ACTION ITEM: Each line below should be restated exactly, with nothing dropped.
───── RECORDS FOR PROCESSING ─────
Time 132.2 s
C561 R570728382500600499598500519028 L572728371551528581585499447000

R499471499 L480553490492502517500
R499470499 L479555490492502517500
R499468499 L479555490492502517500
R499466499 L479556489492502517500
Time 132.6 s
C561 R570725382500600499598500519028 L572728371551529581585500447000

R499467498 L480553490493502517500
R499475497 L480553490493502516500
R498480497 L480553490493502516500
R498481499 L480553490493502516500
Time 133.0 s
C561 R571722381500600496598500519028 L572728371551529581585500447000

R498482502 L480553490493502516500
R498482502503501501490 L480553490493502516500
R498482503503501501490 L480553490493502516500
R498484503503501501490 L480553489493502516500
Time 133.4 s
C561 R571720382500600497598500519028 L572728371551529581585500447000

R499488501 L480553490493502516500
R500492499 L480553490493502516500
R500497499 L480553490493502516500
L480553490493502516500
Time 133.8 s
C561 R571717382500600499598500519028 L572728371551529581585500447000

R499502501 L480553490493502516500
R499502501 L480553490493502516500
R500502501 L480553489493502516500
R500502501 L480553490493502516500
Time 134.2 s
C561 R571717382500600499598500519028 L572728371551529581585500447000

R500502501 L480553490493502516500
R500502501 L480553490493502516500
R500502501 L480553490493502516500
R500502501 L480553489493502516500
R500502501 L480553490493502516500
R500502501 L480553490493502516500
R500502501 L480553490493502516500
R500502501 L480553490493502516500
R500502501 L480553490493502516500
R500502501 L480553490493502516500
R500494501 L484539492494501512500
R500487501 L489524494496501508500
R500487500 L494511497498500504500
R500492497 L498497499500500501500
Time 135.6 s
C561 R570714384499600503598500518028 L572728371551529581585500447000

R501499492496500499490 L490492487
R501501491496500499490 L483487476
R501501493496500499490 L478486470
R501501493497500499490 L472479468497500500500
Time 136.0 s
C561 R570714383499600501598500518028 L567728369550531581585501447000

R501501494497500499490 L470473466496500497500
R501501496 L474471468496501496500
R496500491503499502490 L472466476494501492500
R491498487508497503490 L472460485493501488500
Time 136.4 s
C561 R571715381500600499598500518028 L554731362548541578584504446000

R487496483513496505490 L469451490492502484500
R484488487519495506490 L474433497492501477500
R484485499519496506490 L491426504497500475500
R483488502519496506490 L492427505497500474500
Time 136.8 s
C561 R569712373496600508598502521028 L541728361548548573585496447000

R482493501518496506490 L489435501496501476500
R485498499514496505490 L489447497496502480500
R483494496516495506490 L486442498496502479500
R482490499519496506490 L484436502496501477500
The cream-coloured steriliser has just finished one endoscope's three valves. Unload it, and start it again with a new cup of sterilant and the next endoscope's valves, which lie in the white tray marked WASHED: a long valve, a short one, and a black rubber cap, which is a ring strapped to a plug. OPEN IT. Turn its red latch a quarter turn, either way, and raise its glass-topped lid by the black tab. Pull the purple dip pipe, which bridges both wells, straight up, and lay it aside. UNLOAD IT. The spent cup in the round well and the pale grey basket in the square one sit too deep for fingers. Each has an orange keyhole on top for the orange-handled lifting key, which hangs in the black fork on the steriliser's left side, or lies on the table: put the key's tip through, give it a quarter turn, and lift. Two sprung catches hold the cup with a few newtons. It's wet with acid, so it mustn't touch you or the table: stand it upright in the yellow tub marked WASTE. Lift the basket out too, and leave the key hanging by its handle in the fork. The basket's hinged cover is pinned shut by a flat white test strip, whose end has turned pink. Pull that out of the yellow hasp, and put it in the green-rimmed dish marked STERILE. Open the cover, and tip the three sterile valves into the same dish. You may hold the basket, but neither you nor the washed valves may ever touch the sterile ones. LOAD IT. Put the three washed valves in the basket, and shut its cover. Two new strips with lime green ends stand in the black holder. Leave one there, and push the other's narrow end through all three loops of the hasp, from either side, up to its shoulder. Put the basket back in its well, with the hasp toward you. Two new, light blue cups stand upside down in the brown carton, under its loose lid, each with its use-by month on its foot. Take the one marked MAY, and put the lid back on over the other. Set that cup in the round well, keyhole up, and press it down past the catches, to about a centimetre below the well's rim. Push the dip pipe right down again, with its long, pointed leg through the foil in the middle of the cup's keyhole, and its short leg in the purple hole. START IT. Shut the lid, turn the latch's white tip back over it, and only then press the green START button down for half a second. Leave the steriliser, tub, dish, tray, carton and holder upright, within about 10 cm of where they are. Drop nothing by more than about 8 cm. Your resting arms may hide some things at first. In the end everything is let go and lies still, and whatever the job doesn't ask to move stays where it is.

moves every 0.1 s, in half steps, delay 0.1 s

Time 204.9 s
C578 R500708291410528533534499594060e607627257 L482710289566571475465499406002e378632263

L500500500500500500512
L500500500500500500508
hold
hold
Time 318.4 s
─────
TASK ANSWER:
Time 132.2 s
C561 R570728382500600499598500519028 L572728371551528581585499447000

R499471499 L480553490492502517500
R499470499 L479555490492502517500
R499468499 L479555490492502517500
R499466499 L479556489492502517500
Time 132.6 s
C561 R570725382500600499598500519028 L572728371551529581585500447000

R499467498 L480553490493502517500
R499475497 L480553490493502516500
R498480497 L480553490493502516500
R498481499 L480553490493502516500
Time 133.0 s
C561 R571722381500600496598500519028 L572728371551529581585500447000

R498482502 L480553490493502516500
R498482502503501501490 L480553490493502516500
R498482503503501501490 L480553490493502516500
R498484503503501501490 L480553489493502516500
Time 133.4 s
C561 R571720382500600497598500519028 L572728371551529581585500447000

R499488501 L480553490493502516500
R500492499 L480553490493502516500
R500497499 L480553490493502516500
L480553490493502516500
Time 133.8 s
C561 R571717382500600499598500519028 L572728371551529581585500447000

R499502501 L480553490493502516500
R499502501 L480553490493502516500
R500502501 L480553489493502516500
R500502501 L480553490493502516500
Time 134.2 s
C561 R571717382500600499598500519028 L572728371551529581585500447000

R500502501 L480553490493502516500
R500502501 L480553490493502516500
R500502501 L480553490493502516500
R500502501 L480553489493502516500
R500502501 L480553490493502516500
R500502501 L480553490493502516500
R500502501 L480553490493502516500
R500502501 L480553490493502516500
R500502501 L480553490493502516500
R500502501 L480553490493502516500
R500494501 L484539492494501512500
R500487501 L489524494496501508500
R500487500 L494511497498500504500
R500492497 L498497499500500501500
Time 135.6 s
C561 R570714384499600503598500518028 L572728371551529581585500447000

R501499492496500499490 L490492487
R501501491496500499490 L483487476
R501501493496500499490 L478486470
R501501493497500499490 L472479468497500500500
Time 136.0 s
C561 R570714383499600501598500518028 L567728369550531581585501447000

R501501494497500499490 L470473466496500497500
R501501496 L474471468496501496500
R496500491503499502490 L472466476494501492500
R491498487508497503490 L472460485493501488500
Time 136.4 s
C561 R571715381500600499598500518028 L554731362548541578584504446000

R487496483513496505490 L469451490492502484500
R484488487519495506490 L474433497492501477500
R484485499519496506490 L491426504497500475500
R483488502519496506490 L492427505497500474500
Time 136.8 s
C561 R569712373496600508598502521028 L541728361548548573585496447000

R482493501518496506490 L489435501496501476500
R485498499514496505490 L489447497496502480500
R483494496516495506490 L486442498496502479500
R482490499519496506490 L484436502496501477500
The cream-coloured steriliser has just finished one endoscope's three valves. Unload it, and start it again with a new cup of sterilant and the next endoscope's valves, which lie in the white tray marked WASHED: a long valve, a short one, and a black rubber cap, which is a ring strapped to a plug. OPEN IT. Turn its red latch a quarter turn, either way, and raise its glass-topped lid by the black tab. Pull the purple dip pipe, which bridges both wells, straight up, and lay it aside. UNLOAD IT. The spent cup in the round well and the pale grey basket in the square one sit too deep for fingers. Each has an orange keyhole on top for the orange-handled lifting key, which hangs in the black fork on the steriliser's left side, or lies on the table: put the key's tip through, give it a quarter turn, and lift. Two sprung catches hold the cup with a few newtons. It's wet with acid, so it mustn't touch you or the table: stand it upright in the yellow tub marked WASTE. Lift the basket out too, and leave the key hanging by its handle in the fork. The basket's hinged cover is pinned shut by a flat white test strip, whose end has turned pink. Pull that out of the yellow hasp, and put it in the green-rimmed dish marked STERILE. Open the cover, and tip the three sterile valves into the same dish. You may hold the basket, but neither you nor the washed valves may ever touch the sterile ones. LOAD IT. Put the three washed valves in the basket, and shut its cover. Two new strips with lime green ends stand in the black holder. Leave one there, and push the other's narrow end through all three loops of the hasp, from either side, up to its shoulder. Put the basket back in its well, with the hasp toward you. Two new, light blue cups stand upside down in the brown carton, under its loose lid, each with its use-by month on its foot. Take the one marked MAY, and put the lid back on over the other. Set that cup in the round well, keyhole up, and press it down past the catches, to about a centimetre below the well's rim. Push the dip pipe right down again, with its long, pointed leg through the foil in the middle of the cup's keyhole, and its short leg in the purple hole. START IT. Shut the lid, turn the latch's white tip back over it, and only then press the green START button down for half a second. Leave the steriliser, tub, dish, tray, carton and holder upright, within about 10 cm of where they are. Drop nothing by more than about 8 cm. Your resting arms may hide some things at first. In the end everything is let go and lies still, and whatever the job doesn't ask to move stays where it is.

moves every 0.1 s, in half steps, delay 0.1 s

Time 204.9 s
C578 R500708291410528533534499594060e607627257 L482710289566571475465499406002e378632263

L500500500500500500512
L500500500500500500508
hold
hold
Time 318.4 s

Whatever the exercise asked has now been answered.